The data supplied by the city administration of Ambato, along with the comprehensive database generated during the study, facilitated an in-depth understanding of the public transport system’s characteristics, encompassing route distribution, frequency, and the geomorphology of the road network within the study area. The findings confirmed that altitude significantly influences energy demand, which is particularly notable given that the highest elevation recorded was 3025 m above sea level and the longest route extended 62 km.
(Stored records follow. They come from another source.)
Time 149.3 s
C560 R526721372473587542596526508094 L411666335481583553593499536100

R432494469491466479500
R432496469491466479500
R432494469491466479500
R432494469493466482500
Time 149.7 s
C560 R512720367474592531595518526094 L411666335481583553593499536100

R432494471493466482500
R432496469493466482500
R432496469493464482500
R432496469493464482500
This research aimed to assess the energy requirements for transitioning to electric buses within the unique topographical context of Ambato. The results corroborate the initial hypothesis that the city’s varied altitudes and slopes contribute to higher energy consumption compared to flatter terrains. Specifically, the findings indicate that uphill segments substantially increase energy demand, whereas downhill sections can facilitate energy regeneration, as evidenced by an average efficiency of 5.43 km/kWh. These results align with previous studies (e.g., Energy Efficiency and Emissions Reduction in Mountainous Regions, 2021), which demonstrated that the performance of electric vehicles in hilly regions is highly contingent upon elevation changes and road gradients.
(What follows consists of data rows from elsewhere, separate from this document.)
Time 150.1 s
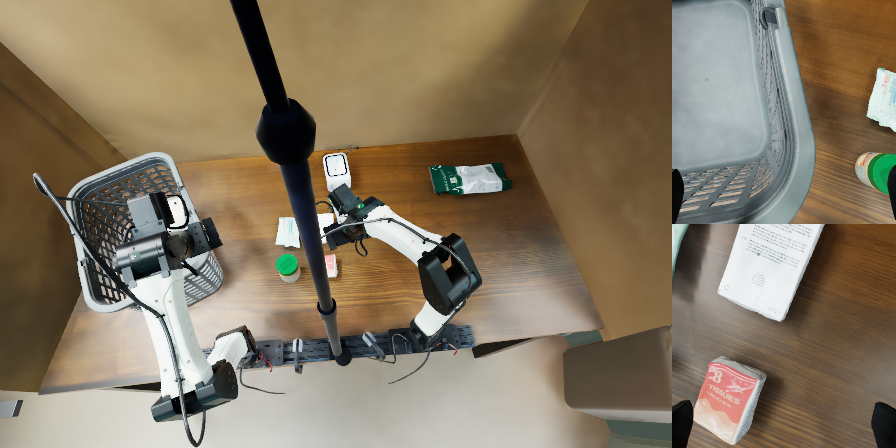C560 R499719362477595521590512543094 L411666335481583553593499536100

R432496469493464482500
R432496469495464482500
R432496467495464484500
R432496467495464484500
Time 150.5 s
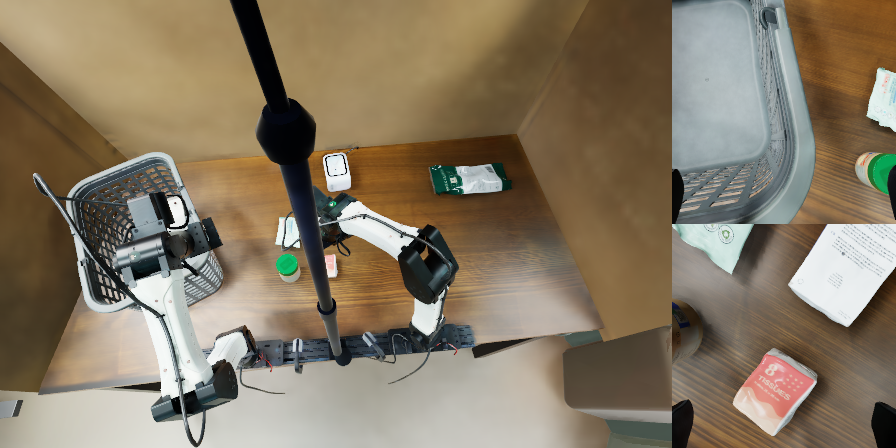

In contrast to studies conducted in flatter regions, where energy consumption patterns are generally more uniform, the energy demands observed in Ambato are markedly higher on routes characterized by steeper inclines, such as Route 2, which recorded an efficiency of 1.39 km/kWh. This variation underscores the necessity for adapting energy and infrastructure planning to address the unique geographical challenges faced by cities like Ambato.

The findings of this study have substantial implications for policymakers and urban planners engaged in the advancement of electric mobility. The projected daily energy demand of 72.14 GWh for the city’s urban transport routes highlights the urgent need for robust energy infrastructure, particularly in areas with challenging topographies. Policymakers should prioritize investments in electric grid enhancements and the strategic placement of charging stations, especially in high-elevation zones where energy demands are amplified.
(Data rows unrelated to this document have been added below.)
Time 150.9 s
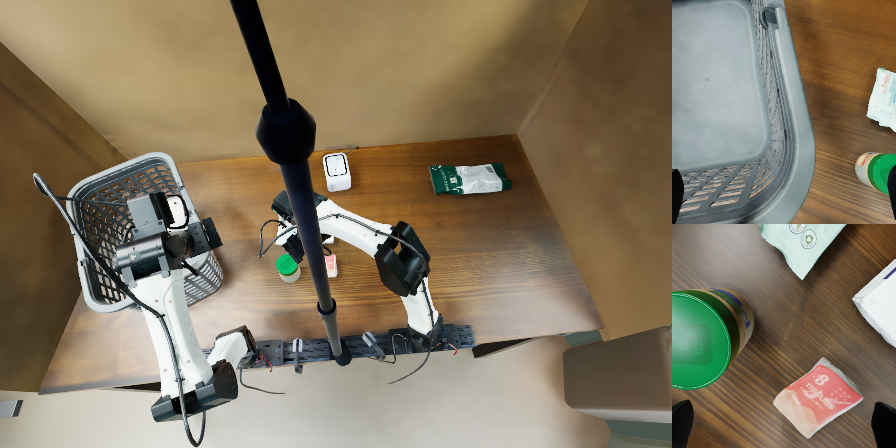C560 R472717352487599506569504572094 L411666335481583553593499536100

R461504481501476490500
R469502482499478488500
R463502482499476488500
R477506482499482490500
Moreover, the spatial dynamics of Ambato—where all routes converge in the city center—must be integrated into transport planning to optimize routing and minimize energy consumption. The model developed in this research provides a valuable tool for predicting energy demand in other cities across Ecuador, contingent upon the availability of similar data regarding transport routes and terrain. Additionally, planners should consider the advantages of incorporating renewable energy sources to satisfy the increased electricity demands without exacerbating carbon emissions.

This study contributes to a broader understanding of the energy requirements for electric public transport systems in cities facing challenging geographical conditions. It illustrates the necessity for tailored infrastructure solutions and adaptive planning strategies to ensure a successful transition to electric mobility in urban environments such as Ambato.